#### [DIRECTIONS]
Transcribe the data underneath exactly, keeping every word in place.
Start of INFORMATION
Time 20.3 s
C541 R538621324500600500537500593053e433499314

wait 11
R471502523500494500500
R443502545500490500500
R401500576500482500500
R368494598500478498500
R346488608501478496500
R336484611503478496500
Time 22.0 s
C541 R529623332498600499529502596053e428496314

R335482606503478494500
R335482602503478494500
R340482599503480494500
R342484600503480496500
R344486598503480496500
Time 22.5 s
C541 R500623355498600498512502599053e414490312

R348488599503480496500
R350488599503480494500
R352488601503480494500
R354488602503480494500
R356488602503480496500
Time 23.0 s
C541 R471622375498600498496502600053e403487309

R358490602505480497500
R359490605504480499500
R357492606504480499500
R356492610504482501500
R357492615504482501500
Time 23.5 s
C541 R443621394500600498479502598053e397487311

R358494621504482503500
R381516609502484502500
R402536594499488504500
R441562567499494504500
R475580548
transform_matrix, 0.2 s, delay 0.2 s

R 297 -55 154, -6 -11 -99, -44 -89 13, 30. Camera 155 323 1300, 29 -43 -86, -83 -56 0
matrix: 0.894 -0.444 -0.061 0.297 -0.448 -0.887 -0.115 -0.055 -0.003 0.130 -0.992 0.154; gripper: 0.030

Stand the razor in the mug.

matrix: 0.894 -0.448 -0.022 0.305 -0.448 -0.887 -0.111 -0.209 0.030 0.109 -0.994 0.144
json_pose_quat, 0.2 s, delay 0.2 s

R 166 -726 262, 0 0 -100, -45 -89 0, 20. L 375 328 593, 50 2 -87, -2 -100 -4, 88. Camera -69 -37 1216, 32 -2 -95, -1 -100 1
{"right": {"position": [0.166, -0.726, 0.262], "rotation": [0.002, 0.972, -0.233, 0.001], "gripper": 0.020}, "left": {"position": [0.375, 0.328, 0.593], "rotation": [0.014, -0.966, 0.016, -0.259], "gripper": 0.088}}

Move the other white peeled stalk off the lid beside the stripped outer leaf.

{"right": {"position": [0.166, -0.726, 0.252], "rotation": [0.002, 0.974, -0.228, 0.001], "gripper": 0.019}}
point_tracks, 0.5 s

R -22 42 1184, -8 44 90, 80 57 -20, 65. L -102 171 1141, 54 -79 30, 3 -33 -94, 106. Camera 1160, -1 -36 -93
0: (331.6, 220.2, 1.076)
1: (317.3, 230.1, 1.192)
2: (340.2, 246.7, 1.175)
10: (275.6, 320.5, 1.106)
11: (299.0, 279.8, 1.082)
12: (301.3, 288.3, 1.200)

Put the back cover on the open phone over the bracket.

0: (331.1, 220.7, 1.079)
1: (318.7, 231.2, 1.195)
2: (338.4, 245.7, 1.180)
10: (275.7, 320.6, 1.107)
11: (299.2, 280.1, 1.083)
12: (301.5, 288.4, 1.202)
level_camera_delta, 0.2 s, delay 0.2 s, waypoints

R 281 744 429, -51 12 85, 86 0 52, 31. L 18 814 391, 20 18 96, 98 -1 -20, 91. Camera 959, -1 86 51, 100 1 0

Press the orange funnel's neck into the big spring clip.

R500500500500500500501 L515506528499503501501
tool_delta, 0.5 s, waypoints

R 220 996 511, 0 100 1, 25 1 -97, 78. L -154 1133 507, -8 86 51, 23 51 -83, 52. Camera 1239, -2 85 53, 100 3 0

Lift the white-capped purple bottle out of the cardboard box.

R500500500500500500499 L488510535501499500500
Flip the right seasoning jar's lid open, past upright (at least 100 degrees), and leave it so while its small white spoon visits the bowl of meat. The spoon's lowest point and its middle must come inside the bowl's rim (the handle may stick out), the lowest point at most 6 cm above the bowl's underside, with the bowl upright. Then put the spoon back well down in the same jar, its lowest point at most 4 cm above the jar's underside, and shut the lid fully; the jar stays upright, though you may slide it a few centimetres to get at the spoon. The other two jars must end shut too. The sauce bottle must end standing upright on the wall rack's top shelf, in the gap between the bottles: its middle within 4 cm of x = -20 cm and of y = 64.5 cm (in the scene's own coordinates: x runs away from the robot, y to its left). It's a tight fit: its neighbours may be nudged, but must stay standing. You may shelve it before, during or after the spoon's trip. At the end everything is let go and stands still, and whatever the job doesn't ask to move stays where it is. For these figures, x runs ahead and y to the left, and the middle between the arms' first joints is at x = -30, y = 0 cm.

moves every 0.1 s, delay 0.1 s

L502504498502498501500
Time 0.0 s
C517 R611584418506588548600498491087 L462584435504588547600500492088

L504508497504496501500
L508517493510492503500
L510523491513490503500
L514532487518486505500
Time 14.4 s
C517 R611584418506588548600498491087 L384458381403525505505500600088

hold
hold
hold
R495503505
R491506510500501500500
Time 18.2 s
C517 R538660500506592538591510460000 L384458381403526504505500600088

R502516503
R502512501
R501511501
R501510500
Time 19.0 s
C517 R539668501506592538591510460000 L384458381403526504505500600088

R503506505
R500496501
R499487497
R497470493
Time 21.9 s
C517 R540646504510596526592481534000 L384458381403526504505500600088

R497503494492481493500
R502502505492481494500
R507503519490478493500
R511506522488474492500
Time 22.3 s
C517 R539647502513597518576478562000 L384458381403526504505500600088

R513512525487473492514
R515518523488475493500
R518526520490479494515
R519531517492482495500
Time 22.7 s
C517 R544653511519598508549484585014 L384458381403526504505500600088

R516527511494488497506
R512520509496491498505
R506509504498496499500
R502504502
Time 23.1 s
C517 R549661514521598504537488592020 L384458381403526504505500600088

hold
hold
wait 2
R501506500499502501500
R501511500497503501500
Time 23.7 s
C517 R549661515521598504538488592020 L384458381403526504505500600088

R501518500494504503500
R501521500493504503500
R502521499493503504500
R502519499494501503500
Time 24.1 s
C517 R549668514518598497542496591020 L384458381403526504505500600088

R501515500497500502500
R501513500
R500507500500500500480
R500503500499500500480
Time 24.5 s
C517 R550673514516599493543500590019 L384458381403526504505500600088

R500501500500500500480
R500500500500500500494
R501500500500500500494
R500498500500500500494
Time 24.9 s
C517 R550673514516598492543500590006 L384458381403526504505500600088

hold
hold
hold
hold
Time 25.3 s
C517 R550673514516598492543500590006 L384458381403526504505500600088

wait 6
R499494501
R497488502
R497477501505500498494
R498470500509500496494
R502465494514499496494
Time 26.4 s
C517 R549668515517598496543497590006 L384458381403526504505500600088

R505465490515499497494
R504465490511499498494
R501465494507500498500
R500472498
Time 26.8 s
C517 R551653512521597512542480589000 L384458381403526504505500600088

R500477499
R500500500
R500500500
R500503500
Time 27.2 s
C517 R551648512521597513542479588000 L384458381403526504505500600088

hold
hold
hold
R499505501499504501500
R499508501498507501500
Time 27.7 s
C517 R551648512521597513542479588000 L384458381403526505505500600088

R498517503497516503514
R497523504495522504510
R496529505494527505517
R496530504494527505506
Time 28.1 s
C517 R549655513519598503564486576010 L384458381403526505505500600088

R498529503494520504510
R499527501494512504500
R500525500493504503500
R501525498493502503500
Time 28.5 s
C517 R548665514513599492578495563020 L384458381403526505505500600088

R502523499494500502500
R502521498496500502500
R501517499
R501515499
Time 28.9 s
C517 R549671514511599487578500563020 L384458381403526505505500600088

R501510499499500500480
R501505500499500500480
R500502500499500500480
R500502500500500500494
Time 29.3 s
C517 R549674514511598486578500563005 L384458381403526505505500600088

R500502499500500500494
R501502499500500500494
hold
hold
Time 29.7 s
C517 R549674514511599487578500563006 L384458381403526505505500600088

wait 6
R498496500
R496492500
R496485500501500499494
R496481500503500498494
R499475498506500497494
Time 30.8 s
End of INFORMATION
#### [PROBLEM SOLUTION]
Time 20.3 s
C541 R538621324500600500537500593053e433499314

wait 11
R471502523500494500500
R443502545500490500500
R401500576500482500500
R368494598500478498500
R346488608501478496500
R336484611503478496500
Time 22.0 s
C541 R529623332498600499529502596053e428496314

R335482606503478494500
R335482602503478494500
R340482599503480494500
R342484600503480496500
R344486598503480496500
Time 22.5 s
C541 R500623355498600498512502599053e414490312

R348488599503480496500
R350488599503480494500
R352488601503480494500
R354488602503480494500
R356488602503480496500
Time 23.0 s
C541 R471622375498600498496502600053e403487309

R358490602505480497500
R359490605504480499500
R357492606504480499500
R356492610504482501500
R357492615504482501500
Time 23.5 s
C541 R443621394500600498479502598053e397487311

R358494621504482503500
R381516609502484502500
R402536594499488504500
R441562567499494504500
R475580548
transform_matrix, 0.2 s, delay 0.2 s

R 297 -55 154, -6 -11 -99, -44 -89 13, 30. Camera 155 323 1300, 29 -43 -86, -83 -56 0
matrix: 0.894 -0.444 -0.061 0.297 -0.448 -0.887 -0.115 -0.055 -0.003 0.130 -0.992 0.154; gripper: 0.030

Stand the razor in the mug.

matrix: 0.894 -0.448 -0.022 0.305 -0.448 -0.887 -0.111 -0.209 0.030 0.109 -0.994 0.144
json_pose_quat, 0.2 s, delay 0.2 s

R 166 -726 262, 0 0 -100, -45 -89 0, 20. L 375 328 593, 50 2 -87, -2 -100 -4, 88. Camera -69 -37 1216, 32 -2 -95, -1 -100 1
{"right": {"position": [0.166, -0.726, 0.262], "rotation": [0.002, 0.972, -0.233, 0.001], "gripper": 0.020}, "left": {"position": [0.375, 0.328, 0.593], "rotation": [0.014, -0.966, 0.016, -0.259], "gripper": 0.088}}

Move the other white peeled stalk off the lid beside the stripped outer leaf.

{"right": {"position": [0.166, -0.726, 0.252], "rotation": [0.002, 0.974, -0.228, 0.001], "gripper": 0.019}}
point_tracks, 0.5 s

R -22 42 1184, -8 44 90, 80 57 -20, 65. L -102 171 1141, 54 -79 30, 3 -33 -94, 106. Camera 1160, -1 -36 -93
0: (331.6, 220.2, 1.076)
1: (317.3, 230.1, 1.192)
2: (340.2, 246.7, 1.175)
10: (275.6, 320.5, 1.106)
11: (299.0, 279.8, 1.082)
12: (301.3, 288.3, 1.200)

Put the back cover on the open phone over the bracket.

0: (331.1, 220.7, 1.079)
1: (318.7, 231.2, 1.195)
2: (338.4, 245.7, 1.180)
10: (275.7, 320.6, 1.107)
11: (299.2, 280.1, 1.083)
12: (301.5, 288.4, 1.202)
level_camera_delta, 0.2 s, delay 0.2 s, waypoints

R 281 744 429, -51 12 85, 86 0 52, 31. L 18 814 391, 20 18 96, 98 -1 -20, 91. Camera 959, -1 86 51, 100 1 0

Press the orange funnel's neck into the big spring clip.

R500500500500500500501 L515506528499503501501
tool_delta, 0.5 s, waypoints

R 220 996 511, 0 100 1, 25 1 -97, 78. L -154 1133 507, -8 86 51, 23 51 -83, 52. Camera 1239, -2 85 53, 100 3 0

Lift the white-capped purple bottle out of the cardboard box.

R500500500500500500499 L488510535501499500500
Flip the right seasoning jar's lid open, past upright (at least 100 degrees), and leave it so while its small white spoon visits the bowl of meat. The spoon's lowest point and its middle must come inside the bowl's rim (the handle may stick out), the lowest point at most 6 cm above the bowl's underside, with the bowl upright. Then put the spoon back well down in the same jar, its lowest point at most 4 cm above the jar's underside, and shut the lid fully; the jar stays upright, though you may slide it a few centimetres to get at the spoon. The other two jars must end shut too. The sauce bottle must end standing upright on the wall rack's top shelf, in the gap between the bottles: its middle within 4 cm of x = -20 cm and of y = 64.5 cm (in the scene's own coordinates: x runs away from the robot, y to its left). It's a tight fit: its neighbours may be nudged, but must stay standing. You may shelve it before, during or after the spoon's trip. At the end everything is let go and stands still, and whatever the job doesn't ask to move stays where it is. For these figures, x runs ahead and y to the left, and the middle between the arms' first joints is at x = -30, y = 0 cm.

moves every 0.1 s, delay 0.1 s

L502504498502498501500
Time 0.0 s
C517 R611584418506588548600498491087 L462584435504588547600500492088

L504508497504496501500
L508517493510492503500
L510523491513490503500
L514532487518486505500
Time 14.4 s
C517 R611584418506588548600498491087 L384458381403525505505500600088

hold
hold
hold
R495503505
R491506510500501500500
Time 18.2 s
C517 R538660500506592538591510460000 L384458381403526504505500600088

R502516503
R502512501
R501511501
R501510500
Time 19.0 s
C517 R539668501506592538591510460000 L384458381403526504505500600088

R503506505
R500496501
R499487497
R497470493
Time 21.9 s
C517 R540646504510596526592481534000 L384458381403526504505500600088

R497503494492481493500
R502502505492481494500
R507503519490478493500
R511506522488474492500
Time 22.3 s
C517 R539647502513597518576478562000 L384458381403526504505500600088

R513512525487473492514
R515518523488475493500
R518526520490479494515
R519531517492482495500
Time 22.7 s
C517 R544653511519598508549484585014 L384458381403526504505500600088

R516527511494488497506
R512520509496491498505
R506509504498496499500
R502504502
Time 23.1 s
C517 R549661514521598504537488592020 L384458381403526504505500600088

hold
hold
wait 2
R501506500499502501500
R501511500497503501500
Time 23.7 s
C517 R549661515521598504538488592020 L384458381403526504505500600088

R501518500494504503500
R501521500493504503500
R502521499493503504500
R502519499494501503500
Time 24.1 s
C517 R549668514518598497542496591020 L384458381403526504505500600088

R501515500497500502500
R501513500
R500507500500500500480
R500503500499500500480
Time 24.5 s
C517 R550673514516599493543500590019 L384458381403526504505500600088

R500501500500500500480
R500500500500500500494
R501500500500500500494
R500498500500500500494
Time 24.9 s
C517 R550673514516598492543500590006 L384458381403526504505500600088

hold
hold
hold
hold
Time 25.3 s
C517 R550673514516598492543500590006 L384458381403526504505500600088

wait 6
R499494501
R497488502
R497477501505500498494
R498470500509500496494
R502465494514499496494
Time 26.4 s
C517 R549668515517598496543497590006 L384458381403526504505500600088

R505465490515499497494
R504465490511499498494
R501465494507500498500
R500472498
Time 26.8 s
C517 R551653512521597512542480589000 L384458381403526504505500600088

R500477499
R500500500
R500500500
R500503500
Time 27.2 s
C517 R551648512521597513542479588000 L384458381403526504505500600088

hold
hold
hold
R499505501499504501500
R499508501498507501500
Time 27.7 s
C517 R551648512521597513542479588000 L384458381403526505505500600088

R498517503497516503514
R497523504495522504510
R496529505494527505517
R496530504494527505506
Time 28.1 s
C517 R549655513519598503564486576010 L384458381403526505505500600088

R498529503494520504510
R499527501494512504500
R500525500493504503500
R501525498493502503500
Time 28.5 s
C517 R548665514513599492578495563020 L384458381403526505505500600088

R502523499494500502500
R502521498496500502500
R501517499
R501515499
Time 28.9 s
C517 R549671514511599487578500563020 L384458381403526505505500600088

R501510499499500500480
R501505500499500500480
R500502500499500500480
R500502500500500500494
Time 29.3 s
C517 R549674514511598486578500563005 L384458381403526505505500600088

R500502499500500500494
R501502499500500500494
hold
hold
Time 29.7 s
C517 R549674514511599487578500563006 L384458381403526505505500600088

wait 6
R498496500
R496492500
R496485500501500499494
R496481500503500498494
R499475498506500497494
Time 30.8 s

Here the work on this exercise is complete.